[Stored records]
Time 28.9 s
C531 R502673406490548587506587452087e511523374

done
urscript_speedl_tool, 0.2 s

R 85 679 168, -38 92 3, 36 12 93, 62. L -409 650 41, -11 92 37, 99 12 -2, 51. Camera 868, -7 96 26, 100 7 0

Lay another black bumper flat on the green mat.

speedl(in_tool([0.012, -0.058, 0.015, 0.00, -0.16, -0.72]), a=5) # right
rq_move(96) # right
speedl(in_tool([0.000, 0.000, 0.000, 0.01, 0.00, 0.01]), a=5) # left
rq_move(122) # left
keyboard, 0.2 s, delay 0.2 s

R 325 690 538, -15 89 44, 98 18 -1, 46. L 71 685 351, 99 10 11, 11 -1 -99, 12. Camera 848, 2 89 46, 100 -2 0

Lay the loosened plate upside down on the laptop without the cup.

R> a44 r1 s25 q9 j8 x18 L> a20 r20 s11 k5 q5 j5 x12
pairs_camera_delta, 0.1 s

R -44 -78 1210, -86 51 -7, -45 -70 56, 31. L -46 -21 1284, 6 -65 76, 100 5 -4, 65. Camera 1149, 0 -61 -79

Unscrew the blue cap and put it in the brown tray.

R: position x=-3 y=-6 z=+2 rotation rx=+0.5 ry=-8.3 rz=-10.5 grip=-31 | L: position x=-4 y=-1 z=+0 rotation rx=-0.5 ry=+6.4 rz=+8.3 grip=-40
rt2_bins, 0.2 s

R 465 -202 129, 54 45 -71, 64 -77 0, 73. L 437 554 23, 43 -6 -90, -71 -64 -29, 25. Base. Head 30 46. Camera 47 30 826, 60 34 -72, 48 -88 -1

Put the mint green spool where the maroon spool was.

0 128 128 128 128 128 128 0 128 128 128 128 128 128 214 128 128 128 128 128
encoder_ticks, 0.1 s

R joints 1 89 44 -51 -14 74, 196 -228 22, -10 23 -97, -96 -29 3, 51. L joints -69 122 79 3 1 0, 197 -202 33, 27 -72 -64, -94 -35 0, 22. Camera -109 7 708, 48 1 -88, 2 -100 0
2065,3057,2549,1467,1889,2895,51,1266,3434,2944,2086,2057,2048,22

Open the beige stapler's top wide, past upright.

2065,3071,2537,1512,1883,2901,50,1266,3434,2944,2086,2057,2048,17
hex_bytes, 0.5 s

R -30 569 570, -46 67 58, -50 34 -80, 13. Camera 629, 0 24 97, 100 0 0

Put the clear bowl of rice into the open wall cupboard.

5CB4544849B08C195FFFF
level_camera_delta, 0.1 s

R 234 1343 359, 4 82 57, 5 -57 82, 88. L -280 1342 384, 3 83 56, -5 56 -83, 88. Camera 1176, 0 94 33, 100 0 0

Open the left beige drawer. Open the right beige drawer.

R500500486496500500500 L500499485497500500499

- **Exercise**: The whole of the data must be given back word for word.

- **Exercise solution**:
Time 28.9 s
C531 R502673406490548587506587452087e511523374

done
urscript_speedl_tool, 0.2 s

R 85 679 168, -38 92 3, 36 12 93, 62. L -409 650 41, -11 92 37, 99 12 -2, 51. Camera 868, -7 96 26, 100 7 0

Lay another black bumper flat on the green mat.

speedl(in_tool([0.012, -0.058, 0.015, 0.00, -0.16, -0.72]), a=5) # right
rq_move(96) # right
speedl(in_tool([0.000, 0.000, 0.000, 0.01, 0.00, 0.01]), a=5) # left
rq_move(122) # left
keyboard, 0.2 s, delay 0.2 s

R 325 690 538, -15 89 44, 98 18 -1, 46. L 71 685 351, 99 10 11, 11 -1 -99, 12. Camera 848, 2 89 46, 100 -2 0

Lay the loosened plate upside down on the laptop without the cup.

R> a44 r1 s25 q9 j8 x18 L> a20 r20 s11 k5 q5 j5 x12
pairs_camera_delta, 0.1 s

R -44 -78 1210, -86 51 -7, -45 -70 56, 31. L -46 -21 1284, 6 -65 76, 100 5 -4, 65. Camera 1149, 0 -61 -79

Unscrew the blue cap and put it in the brown tray.

R: position x=-3 y=-6 z=+2 rotation rx=+0.5 ry=-8.3 rz=-10.5 grip=-31 | L: position x=-4 y=-1 z=+0 rotation rx=-0.5 ry=+6.4 rz=+8.3 grip=-40
rt2_bins, 0.2 s

R 465 -202 129, 54 45 -71, 64 -77 0, 73. L 437 554 23, 43 -6 -90, -71 -64 -29, 25. Base. Head 30 46. Camera 47 30 826, 60 34 -72, 48 -88 -1

Put the mint green spool where the maroon spool was.

0 128 128 128 128 128 128 0 128 128 128 128 128 128 214 128 128 128 128 128
encoder_ticks, 0.1 s

R joints 1 89 44 -51 -14 74, 196 -228 22, -10 23 -97, -96 -29 3, 51. L joints -69 122 79 3 1 0, 197 -202 33, 27 -72 -64, -94 -35 0, 22. Camera -109 7 708, 48 1 -88, 2 -100 0
2065,3057,2549,1467,1889,2895,51,1266,3434,2944,2086,2057,2048,22

Open the beige stapler's top wide, past upright.

2065,3071,2537,1512,1883,2901,50,1266,3434,2944,2086,2057,2048,17
hex_bytes, 0.5 s

R -30 569 570, -46 67 58, -50 34 -80, 13. Camera 629, 0 24 97, 100 0 0

Put the clear bowl of rice into the open wall cupboard.

5CB4544849B08C195FFFF
level_camera_delta, 0.1 s

R 234 1343 359, 4 82 57, 5 -57 82, 88. L -280 1342 384, 3 83 56, -5 56 -83, 88. Camera 1176, 0 94 33, 100 0 0

Open the left beige drawer. Open the right beige drawer.

R500500486496500500500 L500499485497500500499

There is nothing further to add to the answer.